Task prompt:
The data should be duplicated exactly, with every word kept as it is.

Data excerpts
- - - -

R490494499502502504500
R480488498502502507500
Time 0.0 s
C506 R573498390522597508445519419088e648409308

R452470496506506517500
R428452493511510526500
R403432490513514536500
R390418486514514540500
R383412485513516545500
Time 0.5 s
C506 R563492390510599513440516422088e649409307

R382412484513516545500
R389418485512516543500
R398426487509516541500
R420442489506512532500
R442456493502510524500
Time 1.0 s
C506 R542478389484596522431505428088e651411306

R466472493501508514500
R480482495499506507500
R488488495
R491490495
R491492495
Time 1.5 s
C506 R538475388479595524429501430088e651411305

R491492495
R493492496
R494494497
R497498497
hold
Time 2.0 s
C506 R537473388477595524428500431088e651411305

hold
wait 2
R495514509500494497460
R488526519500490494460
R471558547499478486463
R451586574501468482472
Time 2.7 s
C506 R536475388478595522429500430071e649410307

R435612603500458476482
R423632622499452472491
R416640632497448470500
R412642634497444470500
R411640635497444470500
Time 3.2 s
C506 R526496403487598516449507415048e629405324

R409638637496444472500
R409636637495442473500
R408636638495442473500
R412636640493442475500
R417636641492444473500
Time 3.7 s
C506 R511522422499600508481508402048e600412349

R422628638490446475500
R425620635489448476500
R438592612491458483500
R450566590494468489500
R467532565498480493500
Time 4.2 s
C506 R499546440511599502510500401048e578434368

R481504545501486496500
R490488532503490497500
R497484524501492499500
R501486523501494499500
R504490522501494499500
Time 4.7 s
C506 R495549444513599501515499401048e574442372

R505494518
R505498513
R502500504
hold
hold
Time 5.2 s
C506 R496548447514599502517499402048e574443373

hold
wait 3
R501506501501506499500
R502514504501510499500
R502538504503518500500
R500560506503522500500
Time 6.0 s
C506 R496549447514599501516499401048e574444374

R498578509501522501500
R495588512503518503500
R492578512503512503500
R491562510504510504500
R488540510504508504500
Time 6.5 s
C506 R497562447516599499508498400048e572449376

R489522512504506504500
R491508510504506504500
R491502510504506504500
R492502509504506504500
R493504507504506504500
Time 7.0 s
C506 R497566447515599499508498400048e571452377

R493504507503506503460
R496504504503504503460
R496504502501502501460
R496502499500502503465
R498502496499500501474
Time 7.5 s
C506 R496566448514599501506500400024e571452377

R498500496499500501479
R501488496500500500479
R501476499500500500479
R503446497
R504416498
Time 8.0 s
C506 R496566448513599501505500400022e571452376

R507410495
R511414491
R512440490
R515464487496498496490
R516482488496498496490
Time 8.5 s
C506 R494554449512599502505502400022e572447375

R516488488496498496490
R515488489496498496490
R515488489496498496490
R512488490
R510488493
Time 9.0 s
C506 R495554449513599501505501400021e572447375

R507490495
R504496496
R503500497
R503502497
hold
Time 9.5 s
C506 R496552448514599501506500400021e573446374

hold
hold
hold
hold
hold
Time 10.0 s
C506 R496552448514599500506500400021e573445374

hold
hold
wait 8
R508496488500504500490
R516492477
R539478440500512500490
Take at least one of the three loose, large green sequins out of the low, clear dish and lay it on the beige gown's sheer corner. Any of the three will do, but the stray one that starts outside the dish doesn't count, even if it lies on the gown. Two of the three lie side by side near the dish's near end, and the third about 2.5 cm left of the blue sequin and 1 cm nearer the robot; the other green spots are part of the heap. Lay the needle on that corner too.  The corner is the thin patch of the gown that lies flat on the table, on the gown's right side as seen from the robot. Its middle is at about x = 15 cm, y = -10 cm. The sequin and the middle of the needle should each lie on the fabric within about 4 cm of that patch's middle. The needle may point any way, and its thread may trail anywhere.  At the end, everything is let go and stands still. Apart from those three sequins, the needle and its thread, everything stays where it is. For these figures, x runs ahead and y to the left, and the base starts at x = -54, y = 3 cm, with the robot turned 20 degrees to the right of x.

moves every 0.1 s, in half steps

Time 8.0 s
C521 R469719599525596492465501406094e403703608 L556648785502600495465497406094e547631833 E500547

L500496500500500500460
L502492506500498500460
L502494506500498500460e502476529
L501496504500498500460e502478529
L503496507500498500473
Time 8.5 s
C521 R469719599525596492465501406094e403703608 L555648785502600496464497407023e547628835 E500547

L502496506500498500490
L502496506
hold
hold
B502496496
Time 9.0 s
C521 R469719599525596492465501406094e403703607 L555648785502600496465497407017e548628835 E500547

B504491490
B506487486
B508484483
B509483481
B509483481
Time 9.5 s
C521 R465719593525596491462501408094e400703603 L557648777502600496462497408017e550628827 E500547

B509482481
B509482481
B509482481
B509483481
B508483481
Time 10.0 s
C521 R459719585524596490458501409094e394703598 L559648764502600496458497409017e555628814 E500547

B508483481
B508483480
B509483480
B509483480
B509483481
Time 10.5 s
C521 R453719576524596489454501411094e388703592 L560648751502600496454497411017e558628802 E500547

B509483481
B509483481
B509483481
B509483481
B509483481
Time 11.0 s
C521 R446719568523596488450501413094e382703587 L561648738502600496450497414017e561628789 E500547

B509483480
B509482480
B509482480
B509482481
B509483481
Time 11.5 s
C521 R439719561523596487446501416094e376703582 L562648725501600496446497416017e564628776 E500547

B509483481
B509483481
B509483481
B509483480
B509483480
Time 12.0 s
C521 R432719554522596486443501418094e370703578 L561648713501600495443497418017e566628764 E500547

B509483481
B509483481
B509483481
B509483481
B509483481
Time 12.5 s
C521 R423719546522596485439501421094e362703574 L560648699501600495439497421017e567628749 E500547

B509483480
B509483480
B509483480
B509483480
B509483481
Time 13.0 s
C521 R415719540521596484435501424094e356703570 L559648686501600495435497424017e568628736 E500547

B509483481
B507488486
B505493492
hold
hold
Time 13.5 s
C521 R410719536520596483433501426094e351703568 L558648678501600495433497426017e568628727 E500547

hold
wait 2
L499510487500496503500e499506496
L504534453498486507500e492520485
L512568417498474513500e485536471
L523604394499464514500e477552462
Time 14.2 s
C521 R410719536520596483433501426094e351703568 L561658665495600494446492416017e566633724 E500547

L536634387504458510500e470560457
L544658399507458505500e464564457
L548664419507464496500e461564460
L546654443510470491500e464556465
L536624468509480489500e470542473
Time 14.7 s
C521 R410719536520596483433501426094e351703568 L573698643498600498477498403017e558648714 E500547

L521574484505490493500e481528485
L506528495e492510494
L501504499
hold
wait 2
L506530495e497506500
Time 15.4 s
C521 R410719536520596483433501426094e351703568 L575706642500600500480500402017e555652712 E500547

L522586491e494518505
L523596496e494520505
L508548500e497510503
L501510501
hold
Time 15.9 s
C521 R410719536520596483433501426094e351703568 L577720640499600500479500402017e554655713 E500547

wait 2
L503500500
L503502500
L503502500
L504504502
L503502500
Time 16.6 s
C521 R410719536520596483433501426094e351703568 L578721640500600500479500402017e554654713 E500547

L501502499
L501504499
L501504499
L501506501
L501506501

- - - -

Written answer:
R490494499502502504500
R480488498502502507500
Time 0.0 s
C506 R573498390522597508445519419088e648409308

R452470496506506517500
R428452493511510526500
R403432490513514536500
R390418486514514540500
R383412485513516545500
Time 0.5 s
C506 R563492390510599513440516422088e649409307

R382412484513516545500
R389418485512516543500
R398426487509516541500
R420442489506512532500
R442456493502510524500
Time 1.0 s
C506 R542478389484596522431505428088e651411306

R466472493501508514500
R480482495499506507500
R488488495
R491490495
R491492495
Time 1.5 s
C506 R538475388479595524429501430088e651411305

R491492495
R493492496
R494494497
R497498497
hold
Time 2.0 s
C506 R537473388477595524428500431088e651411305

hold
wait 2
R495514509500494497460
R488526519500490494460
R471558547499478486463
R451586574501468482472
Time 2.7 s
C506 R536475388478595522429500430071e649410307

R435612603500458476482
R423632622499452472491
R416640632497448470500
R412642634497444470500
R411640635497444470500
Time 3.2 s
C506 R526496403487598516449507415048e629405324

R409638637496444472500
R409636637495442473500
R408636638495442473500
R412636640493442475500
R417636641492444473500
Time 3.7 s
C506 R511522422499600508481508402048e600412349

R422628638490446475500
R425620635489448476500
R438592612491458483500
R450566590494468489500
R467532565498480493500
Time 4.2 s
C506 R499546440511599502510500401048e578434368

R481504545501486496500
R490488532503490497500
R497484524501492499500
R501486523501494499500
R504490522501494499500
Time 4.7 s
C506 R495549444513599501515499401048e574442372

R505494518
R505498513
R502500504
hold
hold
Time 5.2 s
C506 R496548447514599502517499402048e574443373

hold
wait 3
R501506501501506499500
R502514504501510499500
R502538504503518500500
R500560506503522500500
Time 6.0 s
C506 R496549447514599501516499401048e574444374

R498578509501522501500
R495588512503518503500
R492578512503512503500
R491562510504510504500
R488540510504508504500
Time 6.5 s
C506 R497562447516599499508498400048e572449376

R489522512504506504500
R491508510504506504500
R491502510504506504500
R492502509504506504500
R493504507504506504500
Time 7.0 s
C506 R497566447515599499508498400048e571452377

R493504507503506503460
R496504504503504503460
R496504502501502501460
R496502499500502503465
R498502496499500501474
Time 7.5 s
C506 R496566448514599501506500400024e571452377

R498500496499500501479
R501488496500500500479
R501476499500500500479
R503446497
R504416498
Time 8.0 s
C506 R496566448513599501505500400022e571452376

R507410495
R511414491
R512440490
R515464487496498496490
R516482488496498496490
Time 8.5 s
C506 R494554449512599502505502400022e572447375

R516488488496498496490
R515488489496498496490
R515488489496498496490
R512488490
R510488493
Time 9.0 s
C506 R495554449513599501505501400021e572447375

R507490495
R504496496
R503500497
R503502497
hold
Time 9.5 s
C506 R496552448514599501506500400021e573446374

hold
hold
hold
hold
hold
Time 10.0 s
C506 R496552448514599500506500400021e573445374

hold
hold
wait 8
R508496488500504500490
R516492477
R539478440500512500490
Take at least one of the three loose, large green sequins out of the low, clear dish and lay it on the beige gown's sheer corner. Any of the three will do, but the stray one that starts outside the dish doesn't count, even if it lies on the gown. Two of the three lie side by side near the dish's near end, and the third about 2.5 cm left of the blue sequin and 1 cm nearer the robot; the other green spots are part of the heap. Lay the needle on that corner too.  The corner is the thin patch of the gown that lies flat on the table, on the gown's right side as seen from the robot. Its middle is at about x = 15 cm, y = -10 cm. The sequin and the middle of the needle should each lie on the fabric within about 4 cm of that patch's middle. The needle may point any way, and its thread may trail anywhere.  At the end, everything is let go and stands still. Apart from those three sequins, the needle and its thread, everything stays where it is. For these figures, x runs ahead and y to the left, and the base starts at x = -54, y = 3 cm, with the robot turned 20 degrees to the right of x.

moves every 0.1 s, in half steps

Time 8.0 s
C521 R469719599525596492465501406094e403703608 L556648785502600495465497406094e547631833 E500547

L500496500500500500460
L502492506500498500460
L502494506500498500460e502476529
L501496504500498500460e502478529
L503496507500498500473
Time 8.5 s
C521 R469719599525596492465501406094e403703608 L555648785502600496464497407023e547628835 E500547

L502496506500498500490
L502496506
hold
hold
B502496496
Time 9.0 s
C521 R469719599525596492465501406094e403703607 L555648785502600496465497407017e548628835 E500547

B504491490
B506487486
B508484483
B509483481
B509483481
Time 9.5 s
C521 R465719593525596491462501408094e400703603 L557648777502600496462497408017e550628827 E500547

B509482481
B509482481
B509482481
B509483481
B508483481
Time 10.0 s
C521 R459719585524596490458501409094e394703598 L559648764502600496458497409017e555628814 E500547

B508483481
B508483480
B509483480
B509483480
B509483481
Time 10.5 s
C521 R453719576524596489454501411094e388703592 L560648751502600496454497411017e558628802 E500547

B509483481
B509483481
B509483481
B509483481
B509483481
Time 11.0 s
C521 R446719568523596488450501413094e382703587 L561648738502600496450497414017e561628789 E500547

B509483480
B509482480
B509482480
B509482481
B509483481
Time 11.5 s
C521 R439719561523596487446501416094e376703582 L562648725501600496446497416017e564628776 E500547

B509483481
B509483481
B509483481
B509483480
B509483480
Time 12.0 s
C521 R432719554522596486443501418094e370703578 L561648713501600495443497418017e566628764 E500547

B509483481
B509483481
B509483481
B509483481
B509483481
Time 12.5 s
C521 R423719546522596485439501421094e362703574 L560648699501600495439497421017e567628749 E500547

B509483480
B509483480
B509483480
B509483480
B509483481
Time 13.0 s
C521 R415719540521596484435501424094e356703570 L559648686501600495435497424017e568628736 E500547

B509483481
B507488486
B505493492
hold
hold
Time 13.5 s
C521 R410719536520596483433501426094e351703568 L558648678501600495433497426017e568628727 E500547

hold
wait 2
L499510487500496503500e499506496
L504534453498486507500e492520485
L512568417498474513500e485536471
L523604394499464514500e477552462
Time 14.2 s
C521 R410719536520596483433501426094e351703568 L561658665495600494446492416017e566633724 E500547

L536634387504458510500e470560457
L544658399507458505500e464564457
L548664419507464496500e461564460
L546654443510470491500e464556465
L536624468509480489500e470542473
Time 14.7 s
C521 R410719536520596483433501426094e351703568 L573698643498600498477498403017e558648714 E500547

L521574484505490493500e481528485
L506528495e492510494
L501504499
hold
wait 2
L506530495e497506500
Time 15.4 s
C521 R410719536520596483433501426094e351703568 L575706642500600500480500402017e555652712 E500547

L522586491e494518505
L523596496e494520505
L508548500e497510503
L501510501
hold
Time 15.9 s
C521 R410719536520596483433501426094e351703568 L577720640499600500479500402017e554655713 E500547

wait 2
L503500500
L503502500
L503502500
L504504502
L503502500
Time 16.6 s
C521 R410719536520596483433501426094e351703568 L578721640500600500479500402017e554654713 E500547

L501502499
L501504499
L501504499
L501506501
L501506501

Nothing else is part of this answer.